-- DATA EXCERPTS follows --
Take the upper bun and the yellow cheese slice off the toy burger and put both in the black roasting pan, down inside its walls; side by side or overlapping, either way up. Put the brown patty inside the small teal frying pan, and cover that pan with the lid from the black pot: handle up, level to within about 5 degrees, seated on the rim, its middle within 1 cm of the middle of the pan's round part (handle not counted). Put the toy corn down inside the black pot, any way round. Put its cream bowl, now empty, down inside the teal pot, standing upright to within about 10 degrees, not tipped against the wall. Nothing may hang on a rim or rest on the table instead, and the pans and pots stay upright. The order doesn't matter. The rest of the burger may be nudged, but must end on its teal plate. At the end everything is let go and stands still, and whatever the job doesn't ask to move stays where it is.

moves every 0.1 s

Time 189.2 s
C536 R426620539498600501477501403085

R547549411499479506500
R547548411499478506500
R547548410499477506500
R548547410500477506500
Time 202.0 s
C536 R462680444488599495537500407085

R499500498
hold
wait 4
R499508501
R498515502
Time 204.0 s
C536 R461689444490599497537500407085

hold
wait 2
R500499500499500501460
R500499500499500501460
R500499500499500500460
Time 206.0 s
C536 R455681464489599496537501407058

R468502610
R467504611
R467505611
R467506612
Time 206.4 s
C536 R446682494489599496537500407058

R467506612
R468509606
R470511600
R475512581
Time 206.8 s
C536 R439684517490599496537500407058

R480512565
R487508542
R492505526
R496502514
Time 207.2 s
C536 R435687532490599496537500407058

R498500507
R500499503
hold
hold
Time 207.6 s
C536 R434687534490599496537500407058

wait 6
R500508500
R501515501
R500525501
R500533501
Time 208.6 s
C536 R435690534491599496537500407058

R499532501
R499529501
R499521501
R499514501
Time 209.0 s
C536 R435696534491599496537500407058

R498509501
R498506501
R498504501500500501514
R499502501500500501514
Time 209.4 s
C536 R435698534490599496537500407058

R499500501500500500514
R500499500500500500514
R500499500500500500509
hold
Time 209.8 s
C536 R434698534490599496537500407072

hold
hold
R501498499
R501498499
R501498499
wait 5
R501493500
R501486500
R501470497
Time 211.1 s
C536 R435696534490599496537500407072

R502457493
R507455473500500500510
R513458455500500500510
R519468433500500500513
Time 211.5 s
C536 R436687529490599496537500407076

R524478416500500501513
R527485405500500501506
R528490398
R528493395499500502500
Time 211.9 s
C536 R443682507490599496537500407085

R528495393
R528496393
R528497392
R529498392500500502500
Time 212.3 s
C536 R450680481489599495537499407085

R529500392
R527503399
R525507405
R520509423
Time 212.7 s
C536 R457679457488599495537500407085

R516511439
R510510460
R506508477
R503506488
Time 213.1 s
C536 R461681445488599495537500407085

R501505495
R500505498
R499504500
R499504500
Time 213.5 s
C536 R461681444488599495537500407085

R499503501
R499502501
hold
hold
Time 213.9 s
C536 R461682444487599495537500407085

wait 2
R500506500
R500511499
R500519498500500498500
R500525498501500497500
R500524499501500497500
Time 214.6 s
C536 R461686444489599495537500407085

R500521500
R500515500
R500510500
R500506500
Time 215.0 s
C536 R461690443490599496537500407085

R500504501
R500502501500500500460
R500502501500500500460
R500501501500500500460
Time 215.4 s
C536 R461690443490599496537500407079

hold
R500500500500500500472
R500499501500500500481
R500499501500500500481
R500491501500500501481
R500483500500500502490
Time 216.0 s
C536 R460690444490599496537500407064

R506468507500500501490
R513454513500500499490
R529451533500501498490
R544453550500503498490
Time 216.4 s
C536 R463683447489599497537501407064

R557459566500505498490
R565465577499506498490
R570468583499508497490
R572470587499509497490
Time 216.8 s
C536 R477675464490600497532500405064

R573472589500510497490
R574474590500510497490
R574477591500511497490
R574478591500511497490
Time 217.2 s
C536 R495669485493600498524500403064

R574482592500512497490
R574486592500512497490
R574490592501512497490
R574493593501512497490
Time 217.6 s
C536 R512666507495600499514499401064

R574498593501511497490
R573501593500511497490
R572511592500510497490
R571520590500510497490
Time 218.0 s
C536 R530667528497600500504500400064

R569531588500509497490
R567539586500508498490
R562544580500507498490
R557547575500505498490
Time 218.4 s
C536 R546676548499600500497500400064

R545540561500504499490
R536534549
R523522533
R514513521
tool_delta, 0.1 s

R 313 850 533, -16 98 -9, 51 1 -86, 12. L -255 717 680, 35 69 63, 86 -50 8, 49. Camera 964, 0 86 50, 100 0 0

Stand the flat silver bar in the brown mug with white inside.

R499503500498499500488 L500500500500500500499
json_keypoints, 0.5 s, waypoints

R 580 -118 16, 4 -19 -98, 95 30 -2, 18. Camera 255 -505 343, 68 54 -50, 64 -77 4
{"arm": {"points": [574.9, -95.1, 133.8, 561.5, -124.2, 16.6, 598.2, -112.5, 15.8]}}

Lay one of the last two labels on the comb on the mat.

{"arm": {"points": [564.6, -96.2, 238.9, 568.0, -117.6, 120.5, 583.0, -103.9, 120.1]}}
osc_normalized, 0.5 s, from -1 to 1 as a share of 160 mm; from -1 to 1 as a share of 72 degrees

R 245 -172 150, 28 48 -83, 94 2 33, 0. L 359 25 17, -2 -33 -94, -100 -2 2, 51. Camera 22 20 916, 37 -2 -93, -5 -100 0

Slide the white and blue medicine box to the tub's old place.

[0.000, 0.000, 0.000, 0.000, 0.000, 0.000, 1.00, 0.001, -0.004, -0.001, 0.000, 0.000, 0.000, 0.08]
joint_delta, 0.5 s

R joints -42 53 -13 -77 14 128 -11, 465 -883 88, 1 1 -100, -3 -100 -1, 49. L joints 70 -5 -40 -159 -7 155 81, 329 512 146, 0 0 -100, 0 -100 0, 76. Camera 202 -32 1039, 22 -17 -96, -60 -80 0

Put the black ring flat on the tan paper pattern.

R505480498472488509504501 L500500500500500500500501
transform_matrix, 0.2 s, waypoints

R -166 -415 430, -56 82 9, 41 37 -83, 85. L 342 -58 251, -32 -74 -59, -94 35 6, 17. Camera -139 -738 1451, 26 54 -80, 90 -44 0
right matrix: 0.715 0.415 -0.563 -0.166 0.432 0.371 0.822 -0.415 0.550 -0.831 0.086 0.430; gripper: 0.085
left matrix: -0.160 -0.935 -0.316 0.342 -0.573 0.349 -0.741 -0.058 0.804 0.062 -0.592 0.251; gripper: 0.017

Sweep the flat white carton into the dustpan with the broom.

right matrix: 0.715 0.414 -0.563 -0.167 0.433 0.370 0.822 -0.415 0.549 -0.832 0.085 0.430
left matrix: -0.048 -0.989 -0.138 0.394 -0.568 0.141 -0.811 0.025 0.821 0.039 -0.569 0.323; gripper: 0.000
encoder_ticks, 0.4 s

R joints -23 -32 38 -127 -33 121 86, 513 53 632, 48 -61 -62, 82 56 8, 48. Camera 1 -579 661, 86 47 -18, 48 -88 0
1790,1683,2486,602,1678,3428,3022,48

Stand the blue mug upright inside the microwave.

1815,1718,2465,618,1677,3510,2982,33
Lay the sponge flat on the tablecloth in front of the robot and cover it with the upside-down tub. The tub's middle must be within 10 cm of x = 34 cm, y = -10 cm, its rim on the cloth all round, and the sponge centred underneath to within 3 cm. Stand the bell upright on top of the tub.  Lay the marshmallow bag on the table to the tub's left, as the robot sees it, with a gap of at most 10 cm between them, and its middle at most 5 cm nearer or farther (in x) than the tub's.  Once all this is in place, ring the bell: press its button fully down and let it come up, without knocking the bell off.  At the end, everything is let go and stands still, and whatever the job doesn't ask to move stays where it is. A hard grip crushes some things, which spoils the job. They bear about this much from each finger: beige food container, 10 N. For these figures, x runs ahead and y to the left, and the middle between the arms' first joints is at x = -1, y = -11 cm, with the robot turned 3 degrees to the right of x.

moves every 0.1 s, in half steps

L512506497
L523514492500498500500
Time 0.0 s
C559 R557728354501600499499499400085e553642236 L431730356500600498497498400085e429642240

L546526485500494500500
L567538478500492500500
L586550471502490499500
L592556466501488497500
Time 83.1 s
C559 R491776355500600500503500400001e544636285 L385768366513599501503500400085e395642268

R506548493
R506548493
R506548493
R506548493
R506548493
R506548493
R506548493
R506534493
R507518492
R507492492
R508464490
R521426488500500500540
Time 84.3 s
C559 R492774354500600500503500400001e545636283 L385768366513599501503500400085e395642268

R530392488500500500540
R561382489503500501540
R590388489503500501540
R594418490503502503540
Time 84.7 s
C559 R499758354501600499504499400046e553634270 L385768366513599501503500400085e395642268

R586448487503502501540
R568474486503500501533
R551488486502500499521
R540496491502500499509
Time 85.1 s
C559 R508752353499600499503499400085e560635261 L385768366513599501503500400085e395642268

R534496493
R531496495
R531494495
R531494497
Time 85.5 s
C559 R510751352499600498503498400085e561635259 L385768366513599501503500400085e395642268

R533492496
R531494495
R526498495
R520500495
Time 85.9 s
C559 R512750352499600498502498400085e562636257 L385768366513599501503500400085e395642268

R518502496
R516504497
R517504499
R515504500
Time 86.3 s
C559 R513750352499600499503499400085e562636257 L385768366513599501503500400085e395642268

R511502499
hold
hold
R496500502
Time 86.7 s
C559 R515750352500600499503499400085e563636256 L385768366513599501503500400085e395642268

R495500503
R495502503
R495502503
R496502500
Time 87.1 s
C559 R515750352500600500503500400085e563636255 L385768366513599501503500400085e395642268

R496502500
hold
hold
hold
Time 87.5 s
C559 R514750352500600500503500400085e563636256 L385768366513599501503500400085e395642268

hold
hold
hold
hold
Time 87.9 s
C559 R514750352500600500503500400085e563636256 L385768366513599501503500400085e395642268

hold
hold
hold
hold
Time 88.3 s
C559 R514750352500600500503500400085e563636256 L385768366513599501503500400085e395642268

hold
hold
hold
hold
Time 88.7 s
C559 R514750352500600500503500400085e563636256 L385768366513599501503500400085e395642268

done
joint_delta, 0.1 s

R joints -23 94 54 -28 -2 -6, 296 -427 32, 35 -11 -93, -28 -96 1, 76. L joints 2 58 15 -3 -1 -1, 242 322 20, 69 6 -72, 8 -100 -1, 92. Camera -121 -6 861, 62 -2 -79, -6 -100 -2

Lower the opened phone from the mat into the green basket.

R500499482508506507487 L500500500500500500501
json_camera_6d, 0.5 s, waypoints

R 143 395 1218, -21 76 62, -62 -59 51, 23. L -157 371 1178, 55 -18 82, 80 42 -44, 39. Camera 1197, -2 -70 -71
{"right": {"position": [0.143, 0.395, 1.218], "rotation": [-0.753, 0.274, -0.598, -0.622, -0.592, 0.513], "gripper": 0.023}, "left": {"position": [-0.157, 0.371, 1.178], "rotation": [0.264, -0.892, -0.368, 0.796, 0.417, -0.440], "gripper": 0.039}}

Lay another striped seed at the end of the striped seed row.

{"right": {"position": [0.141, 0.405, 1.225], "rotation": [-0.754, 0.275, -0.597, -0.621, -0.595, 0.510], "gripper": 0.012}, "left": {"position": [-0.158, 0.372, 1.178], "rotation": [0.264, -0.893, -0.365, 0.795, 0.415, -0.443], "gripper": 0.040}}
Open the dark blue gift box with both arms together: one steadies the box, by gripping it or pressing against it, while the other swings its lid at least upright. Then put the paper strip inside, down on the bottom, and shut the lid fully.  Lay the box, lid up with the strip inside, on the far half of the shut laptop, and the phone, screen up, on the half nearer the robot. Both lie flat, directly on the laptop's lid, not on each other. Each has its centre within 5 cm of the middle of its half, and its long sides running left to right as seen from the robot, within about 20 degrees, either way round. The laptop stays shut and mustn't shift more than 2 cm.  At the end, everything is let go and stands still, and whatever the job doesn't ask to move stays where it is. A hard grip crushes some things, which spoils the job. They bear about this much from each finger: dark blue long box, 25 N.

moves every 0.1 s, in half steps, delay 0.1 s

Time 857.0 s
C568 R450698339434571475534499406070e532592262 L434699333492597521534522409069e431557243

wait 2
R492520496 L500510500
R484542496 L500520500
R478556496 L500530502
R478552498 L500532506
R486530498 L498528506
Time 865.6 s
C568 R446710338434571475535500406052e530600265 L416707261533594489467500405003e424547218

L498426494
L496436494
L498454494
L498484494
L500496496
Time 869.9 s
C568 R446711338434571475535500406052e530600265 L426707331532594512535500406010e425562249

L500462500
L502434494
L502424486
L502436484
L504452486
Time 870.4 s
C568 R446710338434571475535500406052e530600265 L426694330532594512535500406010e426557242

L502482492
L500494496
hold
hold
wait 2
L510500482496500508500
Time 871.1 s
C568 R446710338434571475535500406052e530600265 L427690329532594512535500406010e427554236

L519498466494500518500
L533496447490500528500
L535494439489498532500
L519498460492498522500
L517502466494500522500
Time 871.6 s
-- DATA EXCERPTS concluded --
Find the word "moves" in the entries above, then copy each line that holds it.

moves every 0.1 s
moves every 0.1 s, in half steps
moves every 0.1 s, in half steps, delay 0.1 s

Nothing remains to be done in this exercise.